PART IV: POSTOPERATIVE PROTOCOL AND FLAP MONITORING

The postoperative management of fasciocutaneous free flaps requires a highly regimented protocol to ensure graft survival and early detection of vascular compromise.

Environmental and Systemic Management

  • Temperature Control: The patient's room must be kept warm (ambient temperature > 75°F / 24°C) to prevent peripheral vasospasm.
  • Hydration and Hemodynamics: Maintain euvolemia. Avoid vasopressors if possible, as they induce peripheral vasoconstriction which can compromise pedicle flow.
  • Anticoagulation: While protocols vary by institution, a common regimen includes daily low-dose aspirin (81 mg) and prophylactic subcutaneous heparin to prevent deep vein thrombosis. The use of dextran is largely historical and currently discouraged due to the risk of systemic complications (e.g., pulmonary edema, anaphylaxis).

Flap Monitoring Protocol

Flap monitoring should be conducted by trained microsurgical nursing staff:
* Frequency: Every 1 hour for the first 24 hours; every 2 hours for the next 24 hours; then every 4 hours until postoperative day 5.
* Clinical Assessment: Evaluate flap color, capillary refill (normal is 1 to 3 seconds), and tissue turgor.
* Arterial Insufficiency: Flap appears pale, cool, with absent capillary refill and empty turgor.
* Venous Congestion: Flap appears violaceous/blue, swollen, with brisk (< 1 second) capillary refill and dark bleeding upon pinprick.
* Instrumental Monitoring: An implantable venous Doppler or handheld surface acoustic Doppler should be used to confirm pulsatile arterial flow and continuous venous hum.
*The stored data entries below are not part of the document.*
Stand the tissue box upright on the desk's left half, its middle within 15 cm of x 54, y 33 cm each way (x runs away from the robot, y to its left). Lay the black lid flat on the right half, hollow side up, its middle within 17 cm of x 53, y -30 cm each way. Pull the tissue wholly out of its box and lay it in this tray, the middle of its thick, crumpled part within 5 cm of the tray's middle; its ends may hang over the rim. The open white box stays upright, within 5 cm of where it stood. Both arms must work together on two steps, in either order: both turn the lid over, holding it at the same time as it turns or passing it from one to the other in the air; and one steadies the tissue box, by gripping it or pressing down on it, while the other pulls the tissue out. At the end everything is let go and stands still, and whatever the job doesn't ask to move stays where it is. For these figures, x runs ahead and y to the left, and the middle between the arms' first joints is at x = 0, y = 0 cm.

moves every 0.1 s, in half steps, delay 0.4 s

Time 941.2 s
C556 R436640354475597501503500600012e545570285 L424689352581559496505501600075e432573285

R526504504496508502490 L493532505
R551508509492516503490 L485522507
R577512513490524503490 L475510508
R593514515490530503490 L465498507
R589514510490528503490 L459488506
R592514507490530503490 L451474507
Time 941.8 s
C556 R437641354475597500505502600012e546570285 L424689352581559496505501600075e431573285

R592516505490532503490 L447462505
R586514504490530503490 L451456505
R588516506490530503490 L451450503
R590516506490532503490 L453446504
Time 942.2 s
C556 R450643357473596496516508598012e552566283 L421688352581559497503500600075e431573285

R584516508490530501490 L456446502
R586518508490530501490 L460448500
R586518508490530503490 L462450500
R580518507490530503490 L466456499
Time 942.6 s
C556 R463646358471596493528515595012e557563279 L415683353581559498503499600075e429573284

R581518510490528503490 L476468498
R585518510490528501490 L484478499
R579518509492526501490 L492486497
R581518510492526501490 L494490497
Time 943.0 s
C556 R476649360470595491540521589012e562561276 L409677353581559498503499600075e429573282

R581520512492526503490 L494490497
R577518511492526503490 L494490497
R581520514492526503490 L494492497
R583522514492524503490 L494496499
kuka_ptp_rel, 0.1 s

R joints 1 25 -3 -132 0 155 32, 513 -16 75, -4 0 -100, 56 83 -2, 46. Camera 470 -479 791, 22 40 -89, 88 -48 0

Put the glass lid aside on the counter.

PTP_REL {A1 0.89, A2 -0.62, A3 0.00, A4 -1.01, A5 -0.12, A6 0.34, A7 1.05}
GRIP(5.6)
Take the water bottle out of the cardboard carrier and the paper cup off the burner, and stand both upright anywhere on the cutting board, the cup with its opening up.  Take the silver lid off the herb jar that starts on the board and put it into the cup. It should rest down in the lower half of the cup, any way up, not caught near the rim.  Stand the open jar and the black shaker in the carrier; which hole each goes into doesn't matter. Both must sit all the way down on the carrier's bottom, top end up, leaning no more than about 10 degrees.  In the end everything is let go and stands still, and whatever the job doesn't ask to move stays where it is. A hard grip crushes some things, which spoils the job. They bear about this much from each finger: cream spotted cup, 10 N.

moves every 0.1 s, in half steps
Pitfall: If vascular compromise is suspected, there is no substitute for immediate operative re-exploration. Delaying re-exploration beyond 4 to 6 hours of thrombosis significantly decreases the salvage rate of the flap.

Rehabilitation

Immobilize the recipient limb in a bulky, non-compressive splint for the first 7 to 10 days. Once the flap is deemed stable and the incisions are healing, progressive range of motion may begin. For lower extremity flaps, a strict dangling protocol is initiated around postoperative day 14 to gradually acclimate the flap's microvasculature to dependent venous pressures.